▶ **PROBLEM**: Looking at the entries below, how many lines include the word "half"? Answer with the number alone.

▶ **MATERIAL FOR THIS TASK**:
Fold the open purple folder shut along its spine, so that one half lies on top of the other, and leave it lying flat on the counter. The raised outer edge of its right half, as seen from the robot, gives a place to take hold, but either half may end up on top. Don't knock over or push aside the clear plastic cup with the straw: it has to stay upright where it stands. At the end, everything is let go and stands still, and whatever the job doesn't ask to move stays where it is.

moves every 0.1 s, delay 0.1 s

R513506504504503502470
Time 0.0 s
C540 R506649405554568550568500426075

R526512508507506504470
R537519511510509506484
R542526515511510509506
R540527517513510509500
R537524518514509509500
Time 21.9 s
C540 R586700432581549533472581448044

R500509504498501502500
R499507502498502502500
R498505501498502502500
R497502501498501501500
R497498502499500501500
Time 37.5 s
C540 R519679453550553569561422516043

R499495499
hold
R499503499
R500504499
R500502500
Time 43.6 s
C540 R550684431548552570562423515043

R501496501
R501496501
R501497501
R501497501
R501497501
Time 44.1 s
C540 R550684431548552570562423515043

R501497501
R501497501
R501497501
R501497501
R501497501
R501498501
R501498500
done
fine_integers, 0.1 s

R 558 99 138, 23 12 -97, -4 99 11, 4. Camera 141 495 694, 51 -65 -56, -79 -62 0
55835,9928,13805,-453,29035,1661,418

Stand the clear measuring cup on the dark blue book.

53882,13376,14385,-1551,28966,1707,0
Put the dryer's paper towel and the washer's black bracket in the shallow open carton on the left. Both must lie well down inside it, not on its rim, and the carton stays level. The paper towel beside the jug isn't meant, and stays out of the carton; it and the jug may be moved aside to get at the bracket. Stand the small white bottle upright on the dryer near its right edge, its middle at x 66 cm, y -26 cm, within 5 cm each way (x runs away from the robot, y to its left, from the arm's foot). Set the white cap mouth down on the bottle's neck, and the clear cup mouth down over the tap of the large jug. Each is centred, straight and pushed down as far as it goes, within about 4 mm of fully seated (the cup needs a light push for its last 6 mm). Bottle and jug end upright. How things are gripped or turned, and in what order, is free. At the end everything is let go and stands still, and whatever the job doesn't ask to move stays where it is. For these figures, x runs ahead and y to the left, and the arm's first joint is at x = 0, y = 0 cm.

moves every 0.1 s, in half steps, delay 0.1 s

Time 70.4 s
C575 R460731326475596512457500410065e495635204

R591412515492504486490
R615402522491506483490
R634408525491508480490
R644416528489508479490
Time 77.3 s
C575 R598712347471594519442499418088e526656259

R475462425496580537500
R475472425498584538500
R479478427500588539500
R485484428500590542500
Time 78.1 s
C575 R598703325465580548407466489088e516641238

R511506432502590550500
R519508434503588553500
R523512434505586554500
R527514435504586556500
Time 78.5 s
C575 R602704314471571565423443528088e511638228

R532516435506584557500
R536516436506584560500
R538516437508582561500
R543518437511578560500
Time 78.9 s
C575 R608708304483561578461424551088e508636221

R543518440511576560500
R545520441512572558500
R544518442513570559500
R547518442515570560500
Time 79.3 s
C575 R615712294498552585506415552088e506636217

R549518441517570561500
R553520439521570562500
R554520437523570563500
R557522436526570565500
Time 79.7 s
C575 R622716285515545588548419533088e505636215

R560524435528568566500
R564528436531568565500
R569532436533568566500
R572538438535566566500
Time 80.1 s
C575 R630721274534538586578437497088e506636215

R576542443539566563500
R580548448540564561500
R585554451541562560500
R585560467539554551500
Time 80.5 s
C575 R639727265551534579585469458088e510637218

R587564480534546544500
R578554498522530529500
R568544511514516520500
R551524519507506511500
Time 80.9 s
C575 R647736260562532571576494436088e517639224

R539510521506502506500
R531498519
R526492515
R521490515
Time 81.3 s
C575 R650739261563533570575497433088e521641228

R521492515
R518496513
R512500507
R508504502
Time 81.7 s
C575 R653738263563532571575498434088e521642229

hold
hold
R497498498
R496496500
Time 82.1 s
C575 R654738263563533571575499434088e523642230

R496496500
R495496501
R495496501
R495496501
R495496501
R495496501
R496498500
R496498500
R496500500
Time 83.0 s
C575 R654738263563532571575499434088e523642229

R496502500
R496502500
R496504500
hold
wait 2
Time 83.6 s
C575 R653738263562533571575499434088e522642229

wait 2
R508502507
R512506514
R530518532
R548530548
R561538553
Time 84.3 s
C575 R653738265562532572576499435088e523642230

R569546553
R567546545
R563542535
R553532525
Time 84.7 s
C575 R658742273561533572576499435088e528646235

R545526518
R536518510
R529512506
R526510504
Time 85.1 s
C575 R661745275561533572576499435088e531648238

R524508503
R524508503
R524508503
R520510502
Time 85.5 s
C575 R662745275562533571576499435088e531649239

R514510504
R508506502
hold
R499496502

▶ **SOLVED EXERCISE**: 2